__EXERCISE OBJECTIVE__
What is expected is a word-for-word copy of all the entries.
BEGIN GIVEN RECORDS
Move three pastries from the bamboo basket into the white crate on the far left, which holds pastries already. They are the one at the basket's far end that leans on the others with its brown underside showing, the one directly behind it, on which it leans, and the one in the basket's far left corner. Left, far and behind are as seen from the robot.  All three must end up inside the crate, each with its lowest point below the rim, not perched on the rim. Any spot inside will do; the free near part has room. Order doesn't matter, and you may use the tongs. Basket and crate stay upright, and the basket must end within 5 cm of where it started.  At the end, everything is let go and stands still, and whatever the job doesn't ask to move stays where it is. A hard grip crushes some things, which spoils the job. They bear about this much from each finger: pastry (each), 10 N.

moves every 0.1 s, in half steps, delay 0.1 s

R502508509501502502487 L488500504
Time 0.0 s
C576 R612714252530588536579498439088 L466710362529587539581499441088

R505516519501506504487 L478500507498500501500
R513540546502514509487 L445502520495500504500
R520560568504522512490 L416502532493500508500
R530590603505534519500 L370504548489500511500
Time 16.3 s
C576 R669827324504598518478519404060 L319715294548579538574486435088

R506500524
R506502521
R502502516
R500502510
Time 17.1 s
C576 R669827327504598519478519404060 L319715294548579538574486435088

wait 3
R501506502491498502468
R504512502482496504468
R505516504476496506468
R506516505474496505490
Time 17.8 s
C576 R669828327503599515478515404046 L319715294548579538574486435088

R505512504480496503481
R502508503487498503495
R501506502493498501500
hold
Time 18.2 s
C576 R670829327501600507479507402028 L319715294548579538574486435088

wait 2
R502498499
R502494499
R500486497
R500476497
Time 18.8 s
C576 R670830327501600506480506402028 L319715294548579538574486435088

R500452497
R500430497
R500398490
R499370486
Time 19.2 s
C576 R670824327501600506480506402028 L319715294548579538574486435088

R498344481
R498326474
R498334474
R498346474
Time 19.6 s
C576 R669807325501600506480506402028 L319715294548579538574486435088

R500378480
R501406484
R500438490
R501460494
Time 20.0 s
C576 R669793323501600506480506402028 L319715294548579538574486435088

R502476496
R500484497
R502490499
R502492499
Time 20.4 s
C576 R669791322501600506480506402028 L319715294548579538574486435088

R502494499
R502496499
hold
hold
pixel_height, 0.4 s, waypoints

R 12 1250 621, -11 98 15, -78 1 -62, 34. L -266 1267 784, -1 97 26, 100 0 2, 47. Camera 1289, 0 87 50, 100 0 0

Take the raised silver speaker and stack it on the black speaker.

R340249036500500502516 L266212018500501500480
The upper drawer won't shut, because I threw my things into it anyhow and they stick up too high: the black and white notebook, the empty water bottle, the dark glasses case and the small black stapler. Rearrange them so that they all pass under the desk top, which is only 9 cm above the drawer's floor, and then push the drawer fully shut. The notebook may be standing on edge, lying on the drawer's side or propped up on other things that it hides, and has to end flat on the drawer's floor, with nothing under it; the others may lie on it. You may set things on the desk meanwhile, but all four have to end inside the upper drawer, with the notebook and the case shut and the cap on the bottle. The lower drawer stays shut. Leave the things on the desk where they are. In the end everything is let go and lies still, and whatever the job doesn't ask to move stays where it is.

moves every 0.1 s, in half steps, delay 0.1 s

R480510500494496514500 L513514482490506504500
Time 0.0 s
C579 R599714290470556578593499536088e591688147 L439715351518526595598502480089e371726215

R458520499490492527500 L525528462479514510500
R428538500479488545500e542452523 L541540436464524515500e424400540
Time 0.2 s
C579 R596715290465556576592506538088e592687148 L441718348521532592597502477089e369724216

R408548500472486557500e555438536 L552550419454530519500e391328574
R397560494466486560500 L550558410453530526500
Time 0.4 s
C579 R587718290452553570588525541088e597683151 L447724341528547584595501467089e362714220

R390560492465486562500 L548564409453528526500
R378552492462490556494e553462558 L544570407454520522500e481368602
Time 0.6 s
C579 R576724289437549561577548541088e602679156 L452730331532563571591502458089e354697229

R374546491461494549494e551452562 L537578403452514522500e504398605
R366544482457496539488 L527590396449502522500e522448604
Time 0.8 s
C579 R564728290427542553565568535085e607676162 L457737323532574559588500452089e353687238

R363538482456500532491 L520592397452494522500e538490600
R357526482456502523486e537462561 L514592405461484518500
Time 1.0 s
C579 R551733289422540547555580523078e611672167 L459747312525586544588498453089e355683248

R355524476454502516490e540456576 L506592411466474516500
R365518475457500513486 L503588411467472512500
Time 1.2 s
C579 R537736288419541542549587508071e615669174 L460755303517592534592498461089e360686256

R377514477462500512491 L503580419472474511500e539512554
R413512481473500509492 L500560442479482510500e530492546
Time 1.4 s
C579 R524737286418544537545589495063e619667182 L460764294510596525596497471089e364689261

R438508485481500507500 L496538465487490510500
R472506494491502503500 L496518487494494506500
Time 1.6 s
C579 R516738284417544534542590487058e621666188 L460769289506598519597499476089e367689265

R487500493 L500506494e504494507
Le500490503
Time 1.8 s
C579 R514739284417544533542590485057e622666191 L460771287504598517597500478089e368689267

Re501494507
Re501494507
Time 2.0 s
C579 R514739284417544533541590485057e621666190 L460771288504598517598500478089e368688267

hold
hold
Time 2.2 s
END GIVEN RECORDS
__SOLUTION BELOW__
Move three pastries from the bamboo basket into the white crate on the far left, which holds pastries already. They are the one at the basket's far end that leans on the others with its brown underside showing, the one directly behind it, on which it leans, and the one in the basket's far left corner. Left, far and behind are as seen from the robot.  All three must end up inside the crate, each with its lowest point below the rim, not perched on the rim. Any spot inside will do; the free near part has room. Order doesn't matter, and you may use the tongs. Basket and crate stay upright, and the basket must end within 5 cm of where it started.  At the end, everything is let go and stands still, and whatever the job doesn't ask to move stays where it is. A hard grip crushes some things, which spoils the job. They bear about this much from each finger: pastry (each), 10 N.

moves every 0.1 s, in half steps, delay 0.1 s

R502508509501502502487 L488500504
Time 0.0 s
C576 R612714252530588536579498439088 L466710362529587539581499441088

R505516519501506504487 L478500507498500501500
R513540546502514509487 L445502520495500504500
R520560568504522512490 L416502532493500508500
R530590603505534519500 L370504548489500511500
Time 16.3 s
C576 R669827324504598518478519404060 L319715294548579538574486435088

R506500524
R506502521
R502502516
R500502510
Time 17.1 s
C576 R669827327504598519478519404060 L319715294548579538574486435088

wait 3
R501506502491498502468
R504512502482496504468
R505516504476496506468
R506516505474496505490
Time 17.8 s
C576 R669828327503599515478515404046 L319715294548579538574486435088

R505512504480496503481
R502508503487498503495
R501506502493498501500
hold
Time 18.2 s
C576 R670829327501600507479507402028 L319715294548579538574486435088

wait 2
R502498499
R502494499
R500486497
R500476497
Time 18.8 s
C576 R670830327501600506480506402028 L319715294548579538574486435088

R500452497
R500430497
R500398490
R499370486
Time 19.2 s
C576 R670824327501600506480506402028 L319715294548579538574486435088

R498344481
R498326474
R498334474
R498346474
Time 19.6 s
C576 R669807325501600506480506402028 L319715294548579538574486435088

R500378480
R501406484
R500438490
R501460494
Time 20.0 s
C576 R669793323501600506480506402028 L319715294548579538574486435088

R502476496
R500484497
R502490499
R502492499
Time 20.4 s
C576 R669791322501600506480506402028 L319715294548579538574486435088

R502494499
R502496499
hold
hold
pixel_height, 0.4 s, waypoints

R 12 1250 621, -11 98 15, -78 1 -62, 34. L -266 1267 784, -1 97 26, 100 0 2, 47. Camera 1289, 0 87 50, 100 0 0

Take the raised silver speaker and stack it on the black speaker.

R340249036500500502516 L266212018500501500480
The upper drawer won't shut, because I threw my things into it anyhow and they stick up too high: the black and white notebook, the empty water bottle, the dark glasses case and the small black stapler. Rearrange them so that they all pass under the desk top, which is only 9 cm above the drawer's floor, and then push the drawer fully shut. The notebook may be standing on edge, lying on the drawer's side or propped up on other things that it hides, and has to end flat on the drawer's floor, with nothing under it; the others may lie on it. You may set things on the desk meanwhile, but all four have to end inside the upper drawer, with the notebook and the case shut and the cap on the bottle. The lower drawer stays shut. Leave the things on the desk where they are. In the end everything is let go and lies still, and whatever the job doesn't ask to move stays where it is.

moves every 0.1 s, in half steps, delay 0.1 s

R480510500494496514500 L513514482490506504500
Time 0.0 s
C579 R599714290470556578593499536088e591688147 L439715351518526595598502480089e371726215

R458520499490492527500 L525528462479514510500
R428538500479488545500e542452523 L541540436464524515500e424400540
Time 0.2 s
C579 R596715290465556576592506538088e592687148 L441718348521532592597502477089e369724216

R408548500472486557500e555438536 L552550419454530519500e391328574
R397560494466486560500 L550558410453530526500
Time 0.4 s
C579 R587718290452553570588525541088e597683151 L447724341528547584595501467089e362714220

R390560492465486562500 L548564409453528526500
R378552492462490556494e553462558 L544570407454520522500e481368602
Time 0.6 s
C579 R576724289437549561577548541088e602679156 L452730331532563571591502458089e354697229

R374546491461494549494e551452562 L537578403452514522500e504398605
R366544482457496539488 L527590396449502522500e522448604
Time 0.8 s
C579 R564728290427542553565568535085e607676162 L457737323532574559588500452089e353687238

R363538482456500532491 L520592397452494522500e538490600
R357526482456502523486e537462561 L514592405461484518500
Time 1.0 s
C579 R551733289422540547555580523078e611672167 L459747312525586544588498453089e355683248

R355524476454502516490e540456576 L506592411466474516500
R365518475457500513486 L503588411467472512500
Time 1.2 s
C579 R537736288419541542549587508071e615669174 L460755303517592534592498461089e360686256

R377514477462500512491 L503580419472474511500e539512554
R413512481473500509492 L500560442479482510500e530492546
Time 1.4 s
C579 R524737286418544537545589495063e619667182 L460764294510596525596497471089e364689261

R438508485481500507500 L496538465487490510500
R472506494491502503500 L496518487494494506500
Time 1.6 s
C579 R516738284417544534542590487058e621666188 L460769289506598519597499476089e367689265

R487500493 L500506494e504494507
Le500490503
Time 1.8 s
C579 R514739284417544533542590485057e622666191 L460771287504598517597500478089e368689267

Re501494507
Re501494507
Time 2.0 s
C579 R514739284417544533541590485057e621666190 L460771288504598517598500478089e368688267

hold
hold
Time 2.2 s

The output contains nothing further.